En su propia morada, sacó de su escondite la caja de cristal cerrada con llave y ofreció a cada uno de sus huéspedes los largos y gruesos cigarros reservados para las grandes ocasiones. Delante de la mujer, vaciló. Se había sentado entre los hombres. Era evidente que los extranjeros permitían, incluso esperaban, aquella desfachatez. Rígidamente, le ofreció la caja.
Ella aceptó uno con una sonrisa, y aspiró el humo aromático con toda la fruición que era de esperar. Lee Senter reprimió una escandalizada emoción.
La conversación, forzada, que precedió a la comida, versó cortésmente sobre el tema agrícola de Trántor.
Fue el viejo quien preguntó:
—¿Y las instalaciones hidropónicas? Seguramente, en un mundo como Trántor, podrían ser la solución.
Senter meneó la cabeza con lentitud. Se sentía inseguro. Sus conocimientos sólo se referían a los libros que había leído.

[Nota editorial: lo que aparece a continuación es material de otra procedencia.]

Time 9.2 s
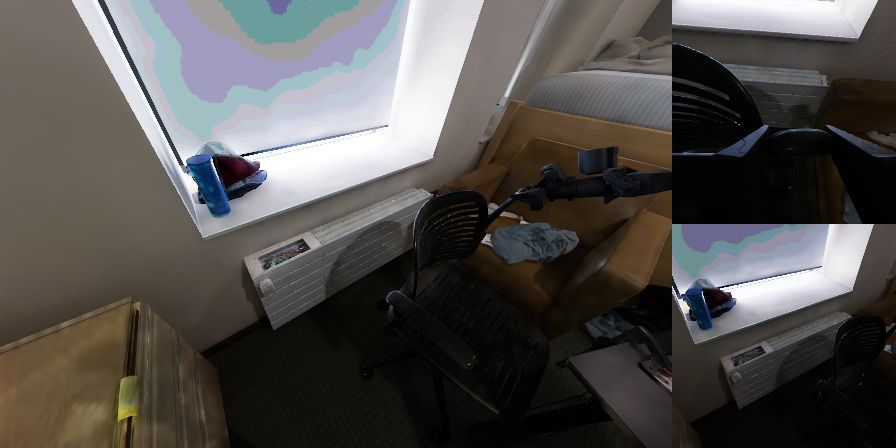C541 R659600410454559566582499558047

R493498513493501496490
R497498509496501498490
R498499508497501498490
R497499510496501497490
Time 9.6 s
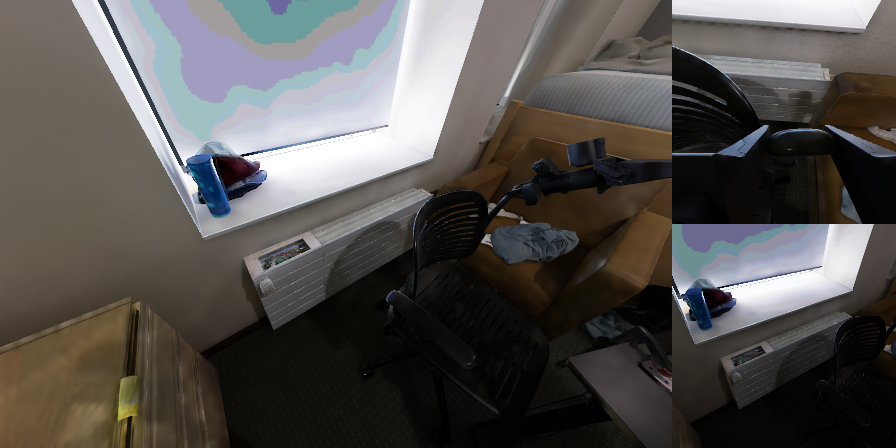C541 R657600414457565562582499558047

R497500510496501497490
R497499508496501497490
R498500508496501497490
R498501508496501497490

—¿Está hablando de un cultivo artificial con productos químicos? No, no sirve en Trántor. Estas instalaciones requieren un mundo industrial, por ejemplo, una gran industria química. Y en la guerra o el desastre, cuando la industria se paraliza, la gente se muere de hambre. Además, no todos los alimentos pueden cultivarse artificialmente. Algunos pierden su poder nutritivo. El suelo es barato, aún mejor, y siempre es más seguro.
—¿Y su cosecha de alimentos es suficiente?

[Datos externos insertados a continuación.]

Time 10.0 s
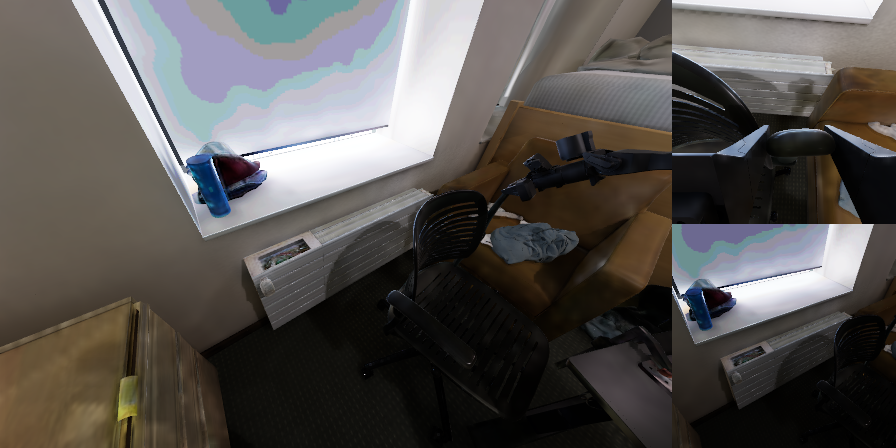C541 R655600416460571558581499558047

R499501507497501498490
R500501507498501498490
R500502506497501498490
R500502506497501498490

—Suficiente, sí; tal vez sea monótona. Tenemos gallinas ponedoras y animales que nos dan leche; pero nuestro suministro de carne depende de nuestro comercio exterior.
—¿Comercio? —El joven pareció repentinamente interesado—. Así que ustedes comercian. Pero ¿qué exportan?
—Metal —fue la tajante respuesta—. Mire a su alrededor. Tenemos una cantidad inagotable, y ya fabricada. Vienen con naves desde Neotrántor, derriban el área indicada, con lo cual aumenta nuestro suelo cultivable, y nos dejan a cambio carne, fruta enlatada, concentrados de alimentos, maquinaria agrícola, etc. Se llevan el metal y las dos partes salimos ganando.
Comieron pan y queso, y un estofado de verduras que era realmente delicioso. Mientras comían el postre de fruta congelada, el único elemento importado del menú, los extranjeros fueron, por primera vez, algo más que meros huéspedes. El joven mostró un mapa de Trántor.
Lee Senter lo estudió con calma. Escuchó y replicó gravemente:
—Los terrenos de la Universidad son un área estática. Nosotros los granjeros no cultivamos en ella. Incluso preferimos no pisarla. Es una de las escasas reliquias del pasado que deseamos conservar intacta.
—Nosotros buscamos la ciencia. No tocaríamos nada. Nuestra nave sería nuestro rehén —propuso el viejo, ansiosa y febrilmente.
—Entonces, les llevaré hasta allí —dijo Senter.
Aquella noche los extranjeros durmieron, y mientras tanto Lee Senter envió un mensaje a Neotrántor.